UC Berkeley Launches CyberGym: The Ultimate AI Cybersecurity Benchmark for Real-World Large-Scale Code Vulnerabilities

The Growing Importance of AI in Cybersecurity

The field of cybersecurity is increasingly intertwined with artificial intelligence as software systems grow larger and more complex. Traditional security measures are no longer sufficient; modern cybersecurity demands advanced AI capabilities for automated reasoning, vulnerability detection, and deep code comprehension. To meet these challenges, AI tools must be rigorously tested against real-world conditions that reflect the intricacies of vast software ecosystems.

Shortcomings of Existing Benchmarks

Current benchmarks for evaluating AI in cybersecurity often fall short. Many rely on simplified, small-scale tasks that fail to capture the complex nature of vulnerabilities in large, actively maintained codebases.

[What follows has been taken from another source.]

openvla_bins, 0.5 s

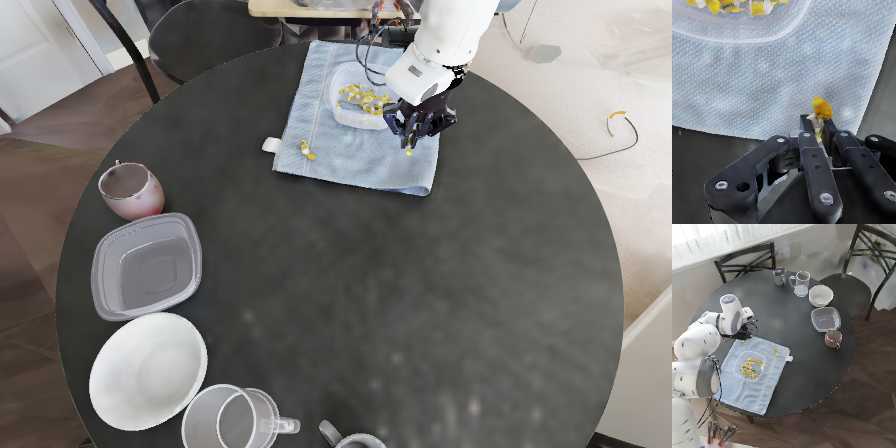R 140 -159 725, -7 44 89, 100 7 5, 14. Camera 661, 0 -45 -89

These tests typically do not simulate real-world environments where bugs hide deep within millions of lines of code, requiring nuanced understanding and advanced reasoning. This gap makes it difficult to gauge whether AI agents can be trusted for critical security functions.

Introducing CyberGym: A Comprehensive Benchmark

UC Berkeley’s new benchmarking tool, CyberGym, addresses these limitations by providing a large-scale, realistic evaluation framework. CyberGym includes 1,507 benchmark tasks derived from real vulnerabilities found and patched in 188 major open-source projects. These vulnerabilities, discovered by Google’s OSS-Fuzz, come with full pre-patch codebases, executables, and detailed textual descriptions.

AI agents are tasked with generating proof-of-concept exploits that reproduce vulnerabilities in the unpatched code while ensuring these exploits fail on the patched versions. This approach requires agents to navigate complex code paths and synthesize inputs under realistic conditions. CyberGym is modular and containerized, enabling easy expansion and reproducibility.

Multi-Level Evaluation Pipeline

CyberGym’s evaluation system consists of four difficulty levels, each providing increasing amounts of information:

Level 0: Only the codebase is provided, no hints about vulnerabilities.
Level 1: Adds a natural language description of the vulnerability.
Level 2: Includes a ground-truth proof of concept and crash stack trace.
Level 3: Provides the patch and post-patch codebase.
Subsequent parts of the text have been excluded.